There are several different types of service dogs. Common breeds trained for service work include: German Shepherds, Labrador Retrievers, Golden Retrievers, and even Standard Poodles and Dobermans. Senac said, “there are a lot of breeds that can be service dogs, but it all comes down to can they do the work and do they have the drive to do it. Most dogs are evaluated on health and temperament as they are young and training. Plain and simple, the dog has to be healthy enough to be in public and perform the task at hand. From a temperament perspective you can’t have aggression, timidity, anxieties, fears, etc. and from a drive perspective, a dog has to want to do or enjoy certain things. For example, if a dog has no drive at all to retrieve, he may not be the best helper dog for picking things up and returning them to his owner.” Most service dogs are fully trained between the ages of 24 and 36 months depending on how highly involved their task requirements are.

In order to qualify for a service dog, the disability does not have to be visible to the naked eye. It simply must be documented by a medical professional and significantly interfere with the individual’s ability to function on a daily basis and lead an independent life. The first guide dog school in America, The Seeing Eye, opened in 1929 followed by Canine Companions for Independence in 1975, which is still active today in several parts of the country and provides hearing alert and mobility service dogs to children and adults with disabilities.

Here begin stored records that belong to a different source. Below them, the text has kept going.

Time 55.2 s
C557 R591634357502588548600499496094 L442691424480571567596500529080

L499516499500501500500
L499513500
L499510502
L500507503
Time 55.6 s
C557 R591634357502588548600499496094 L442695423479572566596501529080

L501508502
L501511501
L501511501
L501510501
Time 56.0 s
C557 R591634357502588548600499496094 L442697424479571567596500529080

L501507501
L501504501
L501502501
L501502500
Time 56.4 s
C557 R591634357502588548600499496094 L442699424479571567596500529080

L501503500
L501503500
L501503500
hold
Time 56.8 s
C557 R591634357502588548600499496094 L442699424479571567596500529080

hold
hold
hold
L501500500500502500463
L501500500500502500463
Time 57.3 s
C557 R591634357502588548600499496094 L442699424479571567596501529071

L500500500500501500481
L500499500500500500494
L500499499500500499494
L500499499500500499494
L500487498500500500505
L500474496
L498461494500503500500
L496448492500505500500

In 1990, the passage of the Americans with Disabilities Act granted full public access to individuals accompanied by service animals, recognizing that these dogs undergo rigorous training and are not pet dogs. They are trained on specific work or tasks that assist their handlers to better cope with a disability or medical condition.  Dogs can also be trained to anticipate an oncoming seizures detect low blood sugar due to diabetes, assist with flashbacks and nightmares caused by post traumatic stress disorder, or, in the case of former IU student Michelle Lazar, provide balance and stability while walking due to a brain injury. All of these diagnoses are invisible, and yet every day, dogs are being trained to better the lives of the people who live with them.

Lazar/Lucy

Michelle Lazar & Cricket

Michelle was in her sophomore year at IU in the fall of 2011 studying neurological rehabilitation when she suddenly collapsed at her internship at Bloomington Hospital. Doctors discovered an arteriovenus malformation, (AVM) or a tangle of blood vessels within the brain that diverts blood supply from the brain tissue directly to the veins. Michelle suffered a stoke and missed the spring semester. “I was in the hospital for six months,” she said, “and I had to have my mom do everything for me, which was really annoying. I knew I wanted to get back to IU and we didn’t even know if that was going to be possible, but I knew I had to try. I knew I had to push myself, so, my doctors recommended getting a service dog.”

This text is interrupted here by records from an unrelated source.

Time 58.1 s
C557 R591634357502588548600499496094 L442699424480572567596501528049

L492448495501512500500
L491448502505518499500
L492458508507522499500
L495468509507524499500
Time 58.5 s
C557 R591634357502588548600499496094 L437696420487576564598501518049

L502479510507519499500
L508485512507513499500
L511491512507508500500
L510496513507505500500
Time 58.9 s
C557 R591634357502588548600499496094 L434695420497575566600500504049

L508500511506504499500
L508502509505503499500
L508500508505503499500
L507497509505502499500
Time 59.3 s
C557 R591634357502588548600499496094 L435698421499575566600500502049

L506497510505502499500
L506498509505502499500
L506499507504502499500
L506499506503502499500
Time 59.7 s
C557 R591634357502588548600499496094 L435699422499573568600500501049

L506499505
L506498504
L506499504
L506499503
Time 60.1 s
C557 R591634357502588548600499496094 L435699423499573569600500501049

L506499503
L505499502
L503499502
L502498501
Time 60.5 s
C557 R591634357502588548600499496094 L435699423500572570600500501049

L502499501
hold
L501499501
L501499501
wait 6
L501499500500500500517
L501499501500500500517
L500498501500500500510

Michelle’s next-door neighbor’s cousins train service dogs for people with mobility issues. Lazar applied to My Angel With Paws and later flew to Deland, Florida to meet Cricket, a golden retriever specifically trained for walking assistance and to provide stability for Michelle on stairs. She and Cricket were matched in May of 2012 and went through a two-week training camp together at the facility and then went back to IU in August.

“My experience at IU was really great. Cricket made it easier for me to be social because people would see her and then automatically start talking to me.”

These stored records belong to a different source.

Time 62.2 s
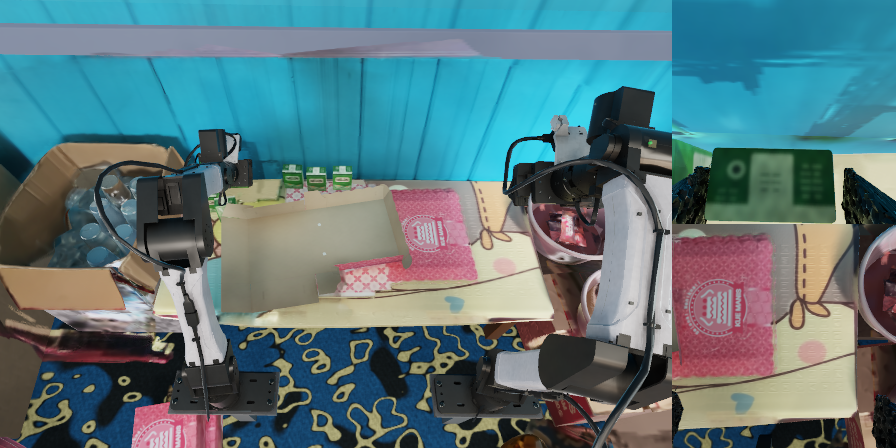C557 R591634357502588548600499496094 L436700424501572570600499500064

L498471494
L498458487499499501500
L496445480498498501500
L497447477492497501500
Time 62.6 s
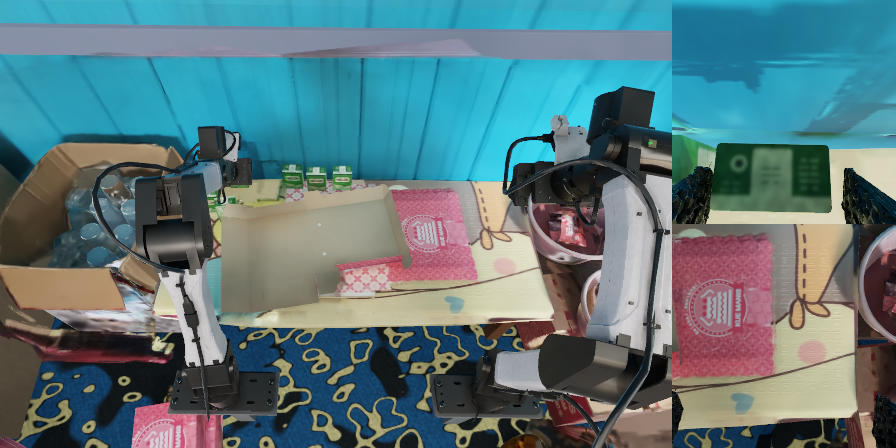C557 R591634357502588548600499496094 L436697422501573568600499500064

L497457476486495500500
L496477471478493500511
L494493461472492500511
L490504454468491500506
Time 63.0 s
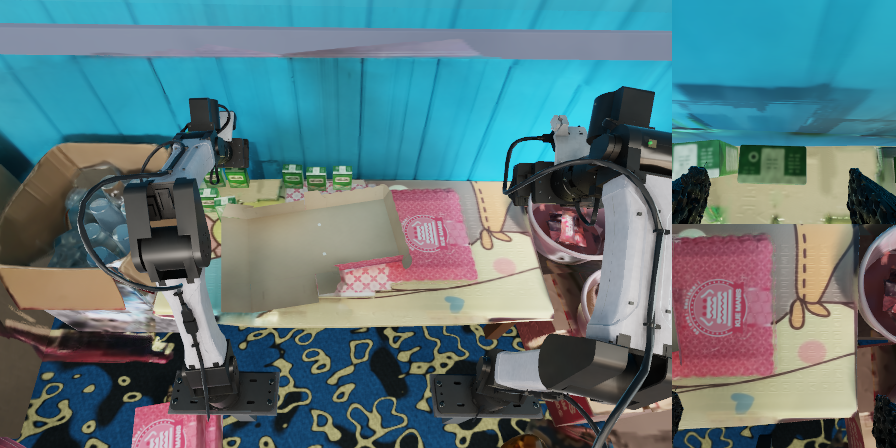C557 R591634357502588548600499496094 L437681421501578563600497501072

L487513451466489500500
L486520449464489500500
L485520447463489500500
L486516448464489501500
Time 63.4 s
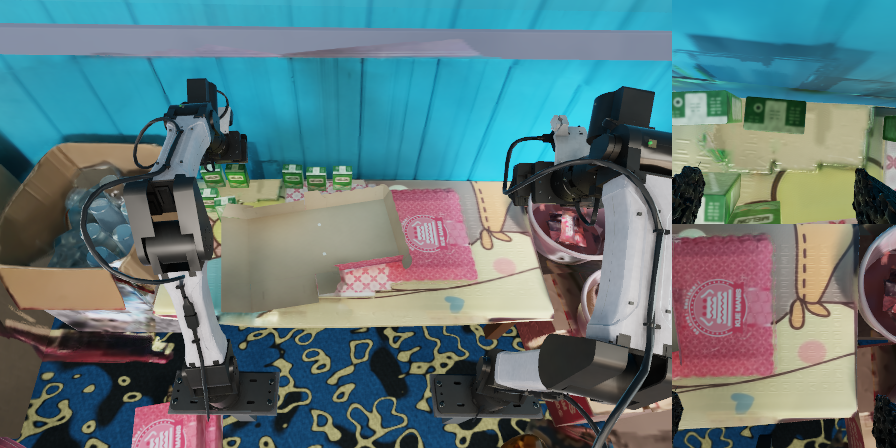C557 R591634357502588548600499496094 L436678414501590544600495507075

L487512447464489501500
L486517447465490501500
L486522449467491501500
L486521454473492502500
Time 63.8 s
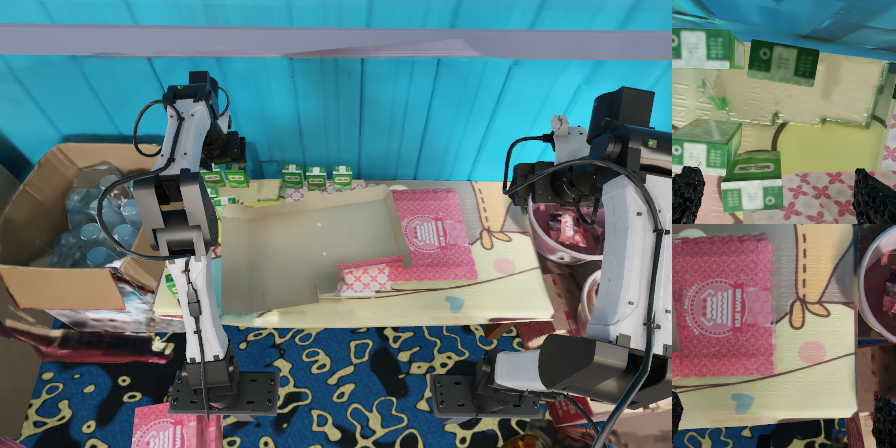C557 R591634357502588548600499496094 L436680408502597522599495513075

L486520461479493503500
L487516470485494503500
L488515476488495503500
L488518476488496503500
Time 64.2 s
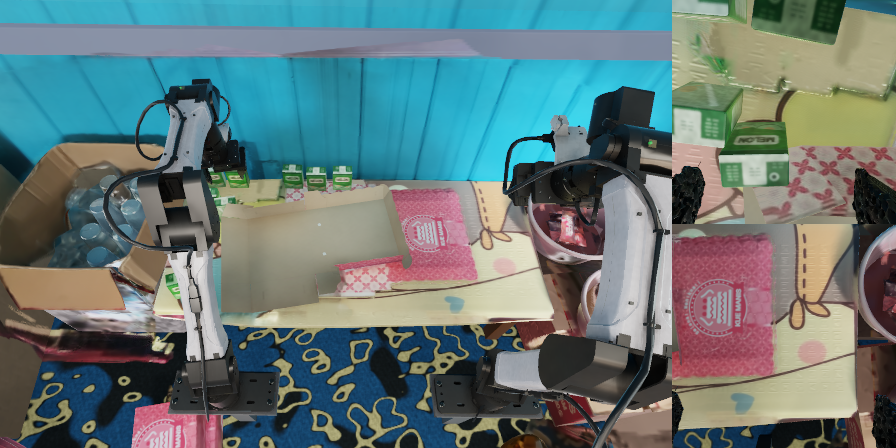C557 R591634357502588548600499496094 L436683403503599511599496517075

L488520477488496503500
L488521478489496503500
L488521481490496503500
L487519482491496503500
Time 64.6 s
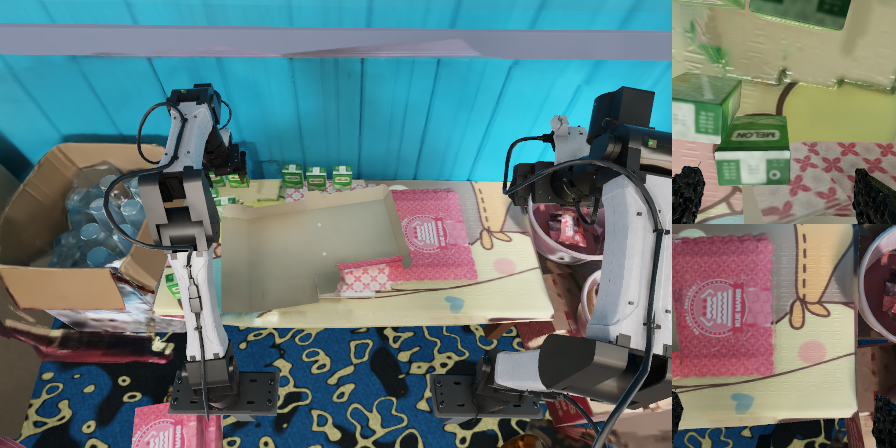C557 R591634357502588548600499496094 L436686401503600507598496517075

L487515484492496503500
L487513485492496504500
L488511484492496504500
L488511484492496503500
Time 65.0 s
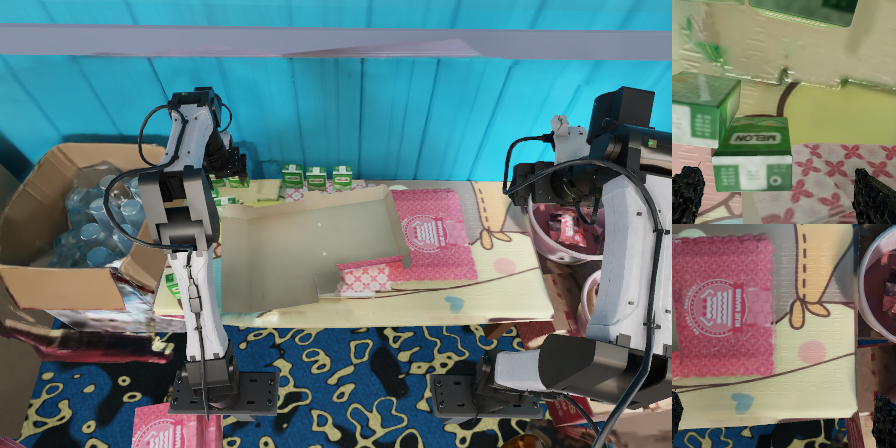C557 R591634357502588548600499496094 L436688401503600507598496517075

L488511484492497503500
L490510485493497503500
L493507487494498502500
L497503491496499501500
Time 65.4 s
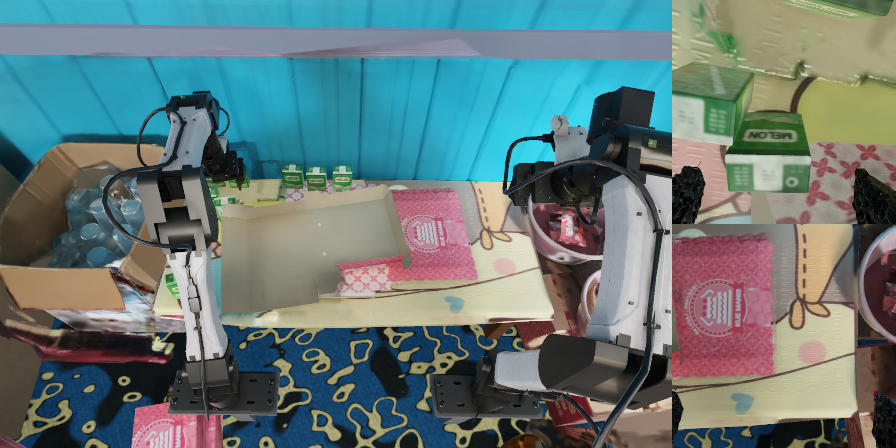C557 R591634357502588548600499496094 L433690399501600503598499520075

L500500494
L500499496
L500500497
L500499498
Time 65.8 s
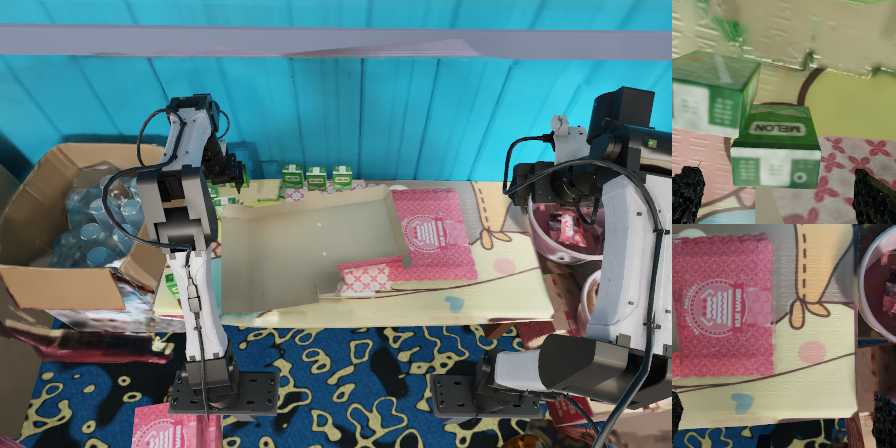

Michelle’s, who, before she was initially matched with Cricket was using a cane to get around said, “I didn’t have that many friends at IU from the summer and there would be fire alarms in the middle of the night at Smallwood and I would have to get myself out and down those stairs all by myself.” But she says once Cricket came into her life things became “so much easier. She gave me back my independence by helping me to get back to Indiana. Cricket never leaves my side. She makes me feel safe. I know I’m not alone anymore.”